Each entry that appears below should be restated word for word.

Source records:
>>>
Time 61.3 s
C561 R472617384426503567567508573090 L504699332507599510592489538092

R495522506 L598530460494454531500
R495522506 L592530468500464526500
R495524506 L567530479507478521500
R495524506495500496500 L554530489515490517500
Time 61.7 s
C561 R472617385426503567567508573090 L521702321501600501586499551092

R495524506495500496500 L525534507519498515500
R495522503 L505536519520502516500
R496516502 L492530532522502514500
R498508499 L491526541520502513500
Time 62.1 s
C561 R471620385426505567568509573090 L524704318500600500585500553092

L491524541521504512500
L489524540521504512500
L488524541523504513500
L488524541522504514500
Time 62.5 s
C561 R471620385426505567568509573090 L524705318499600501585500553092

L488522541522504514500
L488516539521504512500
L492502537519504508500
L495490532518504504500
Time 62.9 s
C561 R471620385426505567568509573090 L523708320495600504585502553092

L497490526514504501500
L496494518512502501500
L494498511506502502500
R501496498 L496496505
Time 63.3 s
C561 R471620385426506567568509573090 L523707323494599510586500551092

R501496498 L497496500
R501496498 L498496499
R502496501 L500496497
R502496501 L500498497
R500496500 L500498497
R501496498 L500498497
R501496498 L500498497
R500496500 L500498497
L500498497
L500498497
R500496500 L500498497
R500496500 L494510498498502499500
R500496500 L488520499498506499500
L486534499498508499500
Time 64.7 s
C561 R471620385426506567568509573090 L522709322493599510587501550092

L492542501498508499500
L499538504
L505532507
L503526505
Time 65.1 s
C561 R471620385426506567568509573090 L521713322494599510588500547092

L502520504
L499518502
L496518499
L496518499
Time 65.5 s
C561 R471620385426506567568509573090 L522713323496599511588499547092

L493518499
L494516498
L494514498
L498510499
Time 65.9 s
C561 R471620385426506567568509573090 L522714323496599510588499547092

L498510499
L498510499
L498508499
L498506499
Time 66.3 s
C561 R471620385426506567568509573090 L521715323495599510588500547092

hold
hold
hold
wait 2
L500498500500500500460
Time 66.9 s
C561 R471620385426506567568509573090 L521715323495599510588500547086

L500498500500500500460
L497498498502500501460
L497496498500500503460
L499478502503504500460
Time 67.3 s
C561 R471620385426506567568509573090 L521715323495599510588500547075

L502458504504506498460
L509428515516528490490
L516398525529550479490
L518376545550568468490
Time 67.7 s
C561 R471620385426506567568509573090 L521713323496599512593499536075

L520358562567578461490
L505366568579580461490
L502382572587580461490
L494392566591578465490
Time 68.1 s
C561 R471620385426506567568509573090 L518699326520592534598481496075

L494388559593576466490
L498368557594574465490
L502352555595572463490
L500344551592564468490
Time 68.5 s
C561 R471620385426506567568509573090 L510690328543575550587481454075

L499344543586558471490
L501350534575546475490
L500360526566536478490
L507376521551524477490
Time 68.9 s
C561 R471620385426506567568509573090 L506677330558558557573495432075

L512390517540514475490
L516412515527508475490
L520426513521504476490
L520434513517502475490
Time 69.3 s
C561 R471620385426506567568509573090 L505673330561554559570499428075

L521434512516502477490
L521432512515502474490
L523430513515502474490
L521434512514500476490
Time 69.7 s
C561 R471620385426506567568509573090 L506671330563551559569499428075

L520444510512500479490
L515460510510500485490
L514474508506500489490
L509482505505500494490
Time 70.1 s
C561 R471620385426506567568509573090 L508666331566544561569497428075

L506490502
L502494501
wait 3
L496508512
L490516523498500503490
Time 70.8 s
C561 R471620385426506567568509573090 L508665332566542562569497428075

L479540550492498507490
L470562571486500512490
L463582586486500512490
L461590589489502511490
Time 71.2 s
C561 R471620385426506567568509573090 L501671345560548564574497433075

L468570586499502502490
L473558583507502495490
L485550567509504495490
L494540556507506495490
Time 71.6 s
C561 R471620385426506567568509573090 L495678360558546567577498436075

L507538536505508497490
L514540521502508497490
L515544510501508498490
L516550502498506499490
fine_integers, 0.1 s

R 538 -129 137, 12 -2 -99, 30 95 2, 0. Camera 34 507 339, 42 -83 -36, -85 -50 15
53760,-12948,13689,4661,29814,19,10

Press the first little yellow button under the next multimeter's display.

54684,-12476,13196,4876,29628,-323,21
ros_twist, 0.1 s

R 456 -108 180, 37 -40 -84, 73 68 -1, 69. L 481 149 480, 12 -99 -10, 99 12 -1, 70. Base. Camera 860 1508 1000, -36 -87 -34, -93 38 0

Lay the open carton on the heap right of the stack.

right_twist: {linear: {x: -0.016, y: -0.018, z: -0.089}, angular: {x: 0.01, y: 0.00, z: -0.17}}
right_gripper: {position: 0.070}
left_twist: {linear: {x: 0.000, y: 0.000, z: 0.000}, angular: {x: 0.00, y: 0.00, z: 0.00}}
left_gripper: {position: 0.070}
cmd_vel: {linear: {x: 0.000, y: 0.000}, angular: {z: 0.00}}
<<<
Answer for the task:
Time 61.3 s
C561 R472617384426503567567508573090 L504699332507599510592489538092

R495522506 L598530460494454531500
R495522506 L592530468500464526500
R495524506 L567530479507478521500
R495524506495500496500 L554530489515490517500
Time 61.7 s
C561 R472617385426503567567508573090 L521702321501600501586499551092

R495524506495500496500 L525534507519498515500
R495522503 L505536519520502516500
R496516502 L492530532522502514500
R498508499 L491526541520502513500
Time 62.1 s
C561 R471620385426505567568509573090 L524704318500600500585500553092

L491524541521504512500
L489524540521504512500
L488524541523504513500
L488524541522504514500
Time 62.5 s
C561 R471620385426505567568509573090 L524705318499600501585500553092

L488522541522504514500
L488516539521504512500
L492502537519504508500
L495490532518504504500
Time 62.9 s
C561 R471620385426505567568509573090 L523708320495600504585502553092

L497490526514504501500
L496494518512502501500
L494498511506502502500
R501496498 L496496505
Time 63.3 s
C561 R471620385426506567568509573090 L523707323494599510586500551092

R501496498 L497496500
R501496498 L498496499
R502496501 L500496497
R502496501 L500498497
R500496500 L500498497
R501496498 L500498497
R501496498 L500498497
R500496500 L500498497
L500498497
L500498497
R500496500 L500498497
R500496500 L494510498498502499500
R500496500 L488520499498506499500
L486534499498508499500
Time 64.7 s
C561 R471620385426506567568509573090 L522709322493599510587501550092

L492542501498508499500
L499538504
L505532507
L503526505
Time 65.1 s
C561 R471620385426506567568509573090 L521713322494599510588500547092

L502520504
L499518502
L496518499
L496518499
Time 65.5 s
C561 R471620385426506567568509573090 L522713323496599511588499547092

L493518499
L494516498
L494514498
L498510499
Time 65.9 s
C561 R471620385426506567568509573090 L522714323496599510588499547092

L498510499
L498510499
L498508499
L498506499
Time 66.3 s
C561 R471620385426506567568509573090 L521715323495599510588500547092

hold
hold
hold
wait 2
L500498500500500500460
Time 66.9 s
C561 R471620385426506567568509573090 L521715323495599510588500547086

L500498500500500500460
L497498498502500501460
L497496498500500503460
L499478502503504500460
Time 67.3 s
C561 R471620385426506567568509573090 L521715323495599510588500547075

L502458504504506498460
L509428515516528490490
L516398525529550479490
L518376545550568468490
Time 67.7 s
C561 R471620385426506567568509573090 L521713323496599512593499536075

L520358562567578461490
L505366568579580461490
L502382572587580461490
L494392566591578465490
Time 68.1 s
C561 R471620385426506567568509573090 L518699326520592534598481496075

L494388559593576466490
L498368557594574465490
L502352555595572463490
L500344551592564468490
Time 68.5 s
C561 R471620385426506567568509573090 L510690328543575550587481454075

L499344543586558471490
L501350534575546475490
L500360526566536478490
L507376521551524477490
Time 68.9 s
C561 R471620385426506567568509573090 L506677330558558557573495432075

L512390517540514475490
L516412515527508475490
L520426513521504476490
L520434513517502475490
Time 69.3 s
C561 R471620385426506567568509573090 L505673330561554559570499428075

L521434512516502477490
L521432512515502474490
L523430513515502474490
L521434512514500476490
Time 69.7 s
C561 R471620385426506567568509573090 L506671330563551559569499428075

L520444510512500479490
L515460510510500485490
L514474508506500489490
L509482505505500494490
Time 70.1 s
C561 R471620385426506567568509573090 L508666331566544561569497428075

L506490502
L502494501
wait 3
L496508512
L490516523498500503490
Time 70.8 s
C561 R471620385426506567568509573090 L508665332566542562569497428075

L479540550492498507490
L470562571486500512490
L463582586486500512490
L461590589489502511490
Time 71.2 s
C561 R471620385426506567568509573090 L501671345560548564574497433075

L468570586499502502490
L473558583507502495490
L485550567509504495490
L494540556507506495490
Time 71.6 s
C561 R471620385426506567568509573090 L495678360558546567577498436075

L507538536505508497490
L514540521502508497490
L515544510501508498490
L516550502498506499490
fine_integers, 0.1 s

R 538 -129 137, 12 -2 -99, 30 95 2, 0. Camera 34 507 339, 42 -83 -36, -85 -50 15
53760,-12948,13689,4661,29814,19,10

Press the first little yellow button under the next multimeter's display.

54684,-12476,13196,4876,29628,-323,21
ros_twist, 0.1 s

R 456 -108 180, 37 -40 -84, 73 68 -1, 69. L 481 149 480, 12 -99 -10, 99 12 -1, 70. Base. Camera 860 1508 1000, -36 -87 -34, -93 38 0

Lay the open carton on the heap right of the stack.

right_twist: {linear: {x: -0.016, y: -0.018, z: -0.089}, angular: {x: 0.01, y: 0.00, z: -0.17}}
right_gripper: {position: 0.070}
left_twist: {linear: {x: 0.000, y: 0.000, z: 0.000}, angular: {x: 0.00, y: 0.00, z: 0.00}}
left_gripper: {position: 0.070}
cmd_vel: {linear: {x: 0.000, y: 0.000}, angular: {z: 0.00}}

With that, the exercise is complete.